Forging The Future: benchmade’s newest technology solves common problem for hunters

Benchmade CodeX87 Horizon Edge Hunting Knife

Benchmade’s Newest Blade Technology: CodeX87 Horizon Edge

The Real Work Starts as soon as the tag is punched

My back is on fire. My right hand is cramping. It’s only 60 degrees but I’m sweating. This was my reality on my once-in-a-lifetime North Dakota elk hunt.

I had just tagged an amazing bull – giant fronts, sweeping beams that seemingly went on forever, and mass that us antler addicts dream of. He was the perfect bull in every way. You’d think I’d have been dancing with joy, but instead I was paying for it physically. The reason? I was working on caping and quartering this 8 ½ year old bull with a dull knife – actually, two dull knives.

Hunter caping out bull elk with a dull blade

keeping a knife sharp sounds easy, right?

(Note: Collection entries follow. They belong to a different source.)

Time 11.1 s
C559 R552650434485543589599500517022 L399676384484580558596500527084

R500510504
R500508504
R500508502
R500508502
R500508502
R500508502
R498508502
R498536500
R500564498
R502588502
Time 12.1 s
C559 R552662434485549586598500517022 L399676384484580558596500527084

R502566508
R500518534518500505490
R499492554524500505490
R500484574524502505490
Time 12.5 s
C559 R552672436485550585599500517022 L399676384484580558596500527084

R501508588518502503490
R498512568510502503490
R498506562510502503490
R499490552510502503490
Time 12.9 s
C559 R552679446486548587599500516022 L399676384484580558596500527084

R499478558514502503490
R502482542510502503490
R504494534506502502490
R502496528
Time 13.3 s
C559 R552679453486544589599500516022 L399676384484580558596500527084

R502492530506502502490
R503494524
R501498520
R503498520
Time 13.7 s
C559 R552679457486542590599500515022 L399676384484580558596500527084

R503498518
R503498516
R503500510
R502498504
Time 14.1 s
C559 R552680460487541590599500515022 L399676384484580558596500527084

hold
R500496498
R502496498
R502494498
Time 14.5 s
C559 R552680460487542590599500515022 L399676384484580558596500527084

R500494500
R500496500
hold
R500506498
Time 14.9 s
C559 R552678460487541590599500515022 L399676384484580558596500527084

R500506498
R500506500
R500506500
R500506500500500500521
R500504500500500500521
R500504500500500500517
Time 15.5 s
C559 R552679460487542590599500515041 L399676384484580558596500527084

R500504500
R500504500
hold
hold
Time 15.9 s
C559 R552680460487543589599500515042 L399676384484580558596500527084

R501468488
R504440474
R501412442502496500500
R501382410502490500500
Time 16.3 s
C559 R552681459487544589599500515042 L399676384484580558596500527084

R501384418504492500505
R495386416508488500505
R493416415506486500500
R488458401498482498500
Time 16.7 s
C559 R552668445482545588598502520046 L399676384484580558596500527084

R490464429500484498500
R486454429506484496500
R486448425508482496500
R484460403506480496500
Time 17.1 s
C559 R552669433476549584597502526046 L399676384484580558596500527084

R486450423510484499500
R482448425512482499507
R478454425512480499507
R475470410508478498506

If you’ve hunted long enough you’ve likely experienced this same thing – skinning, caping, or butchering an animal with a dull blade. It’s a tale old as time – keep your skinning knife sharp. It’s always been easier said than done. No matter how hard we try to keep that blade away from hair, hide, tendons, and bones, the chances of caping and quartering an elk from start to finish with a sharp blade are about as good as the odds of drawing that once-in-a-lifetime North Dakota tag.

One Knife, Too Many Jobs

You must cut the hide to get in. You need to separate joints and tendons to get those quarters off the mountain. There’s no way around it — quartering big game forces your knife to do multiple jobs, and most blades aren’t built for that reality.

The Problem Benchmade Set out To Solve

This is the exact problem Benchmade set out to solve with their new CodeX 87 Horizon Edge. Benchmade found a way to combine two different metals into one continuous edge. By using two well-known steels — Hakkapella Damasteel for the base blade and Rex 121 applied to specific portions of the cutting edge — Benchmade can create a single blade designed to handle two very different tasks.

Benchmade CodeX87 Knife showing bi-metal blade design

Benchmade CodeX87 Horizon Edge showing where the two metals meet

Extending Edge Life Where It Matters Most

The first launch of this new technology is on the proven Saddle Mountain Skinner — already a favorite amongst hunters. The idea isn’t to replace good knife habits or sharpening altogether, but to dramatically extend usable edge life where it matters most. Now, with this bi-metal technology, hunters can realistically do all the jobs required to quarter and pack out game with a single blade.

Benchmade CodeX87 Horizon Edge Blade on Saddle Mountain Skinner Design

Why This Matters on The Mountain

Each season I quarter somewhere between four and eight animals — that’s up to 16 hip joints, 32 lower leg joints, and 32 shanks with one knife. Imagine how fast a standard edge dulls under that workload, and how often you’re stopping to touch it up or swap blades. Now picture using the CodeX 87 with a cutting edge designed for both skinning and working through joints — less downtime, less hand fatigue, and more time to focus on enjoying what you’ve accomplished.

Looking Ahead

I for one cannot wait to put the CodeX 87 Horizon Edge to the test this fall — not because it’s flashy, but because anything that lets me focus more on the moment and less on fighting my gear is worth paying attention to.